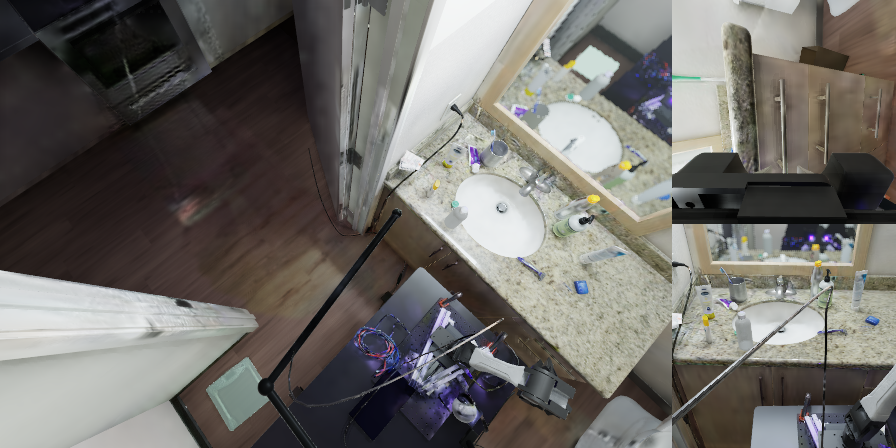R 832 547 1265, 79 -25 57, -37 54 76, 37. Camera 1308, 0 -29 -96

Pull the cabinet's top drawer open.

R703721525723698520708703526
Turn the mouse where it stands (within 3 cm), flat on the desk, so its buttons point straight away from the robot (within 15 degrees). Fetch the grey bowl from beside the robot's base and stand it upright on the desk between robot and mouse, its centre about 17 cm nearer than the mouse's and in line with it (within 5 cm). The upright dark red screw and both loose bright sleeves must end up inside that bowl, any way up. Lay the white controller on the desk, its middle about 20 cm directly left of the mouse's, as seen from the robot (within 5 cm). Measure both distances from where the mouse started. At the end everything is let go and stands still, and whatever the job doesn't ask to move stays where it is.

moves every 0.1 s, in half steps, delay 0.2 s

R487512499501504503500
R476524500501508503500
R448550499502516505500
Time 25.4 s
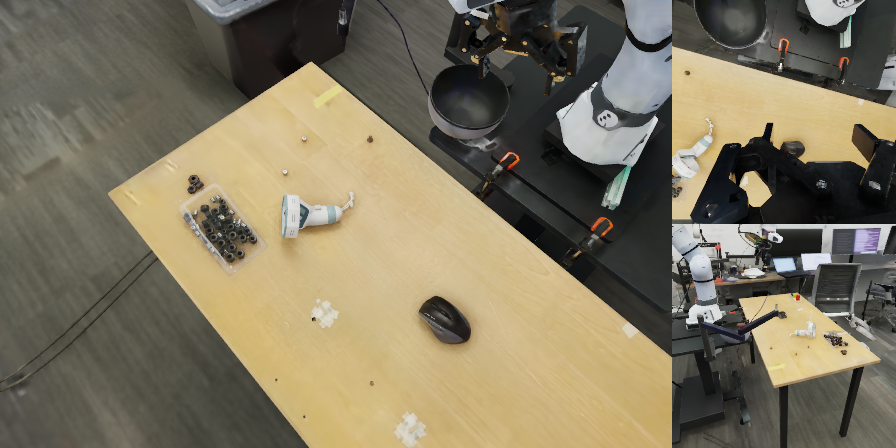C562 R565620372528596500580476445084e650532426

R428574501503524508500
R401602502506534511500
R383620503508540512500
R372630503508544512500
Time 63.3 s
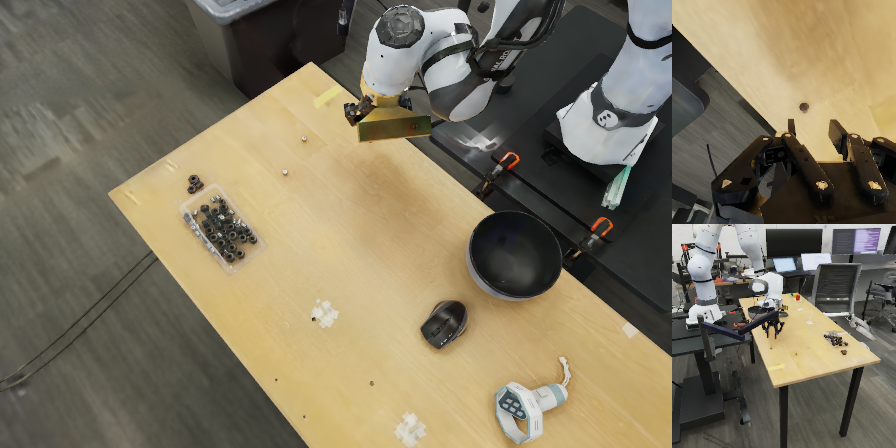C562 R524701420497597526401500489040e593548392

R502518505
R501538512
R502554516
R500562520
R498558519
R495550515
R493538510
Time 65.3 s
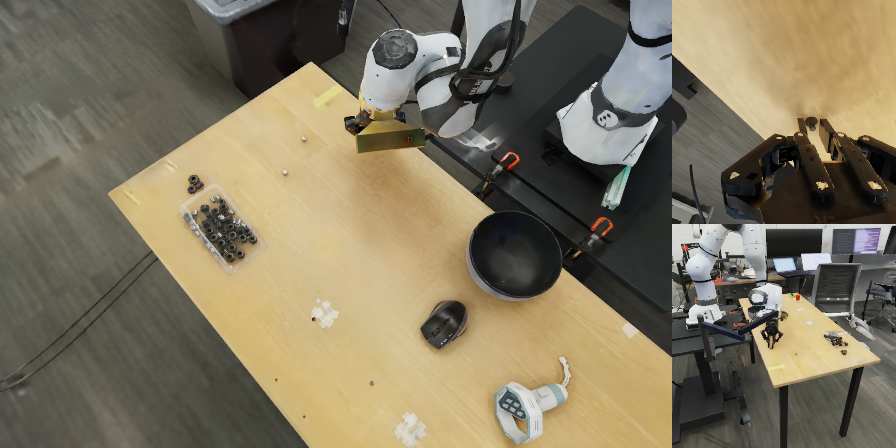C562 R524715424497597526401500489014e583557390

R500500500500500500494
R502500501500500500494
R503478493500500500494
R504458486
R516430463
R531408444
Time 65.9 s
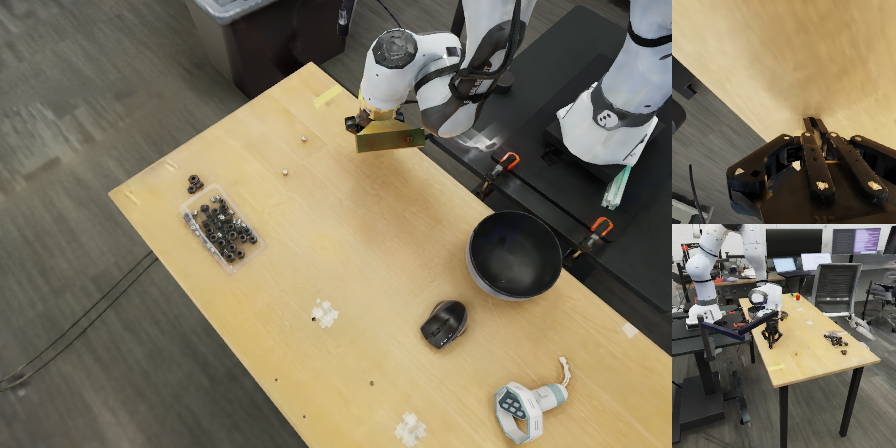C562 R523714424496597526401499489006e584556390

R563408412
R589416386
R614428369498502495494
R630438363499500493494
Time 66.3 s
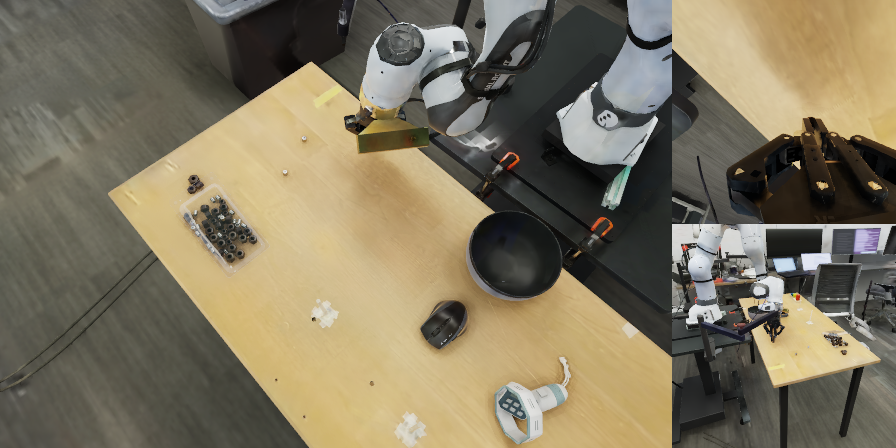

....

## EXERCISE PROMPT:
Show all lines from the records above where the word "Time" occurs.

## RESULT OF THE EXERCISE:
Time 25.4 s
Time 63.3 s
Time 65.3 s
Time 65.9 s
Time 66.3 s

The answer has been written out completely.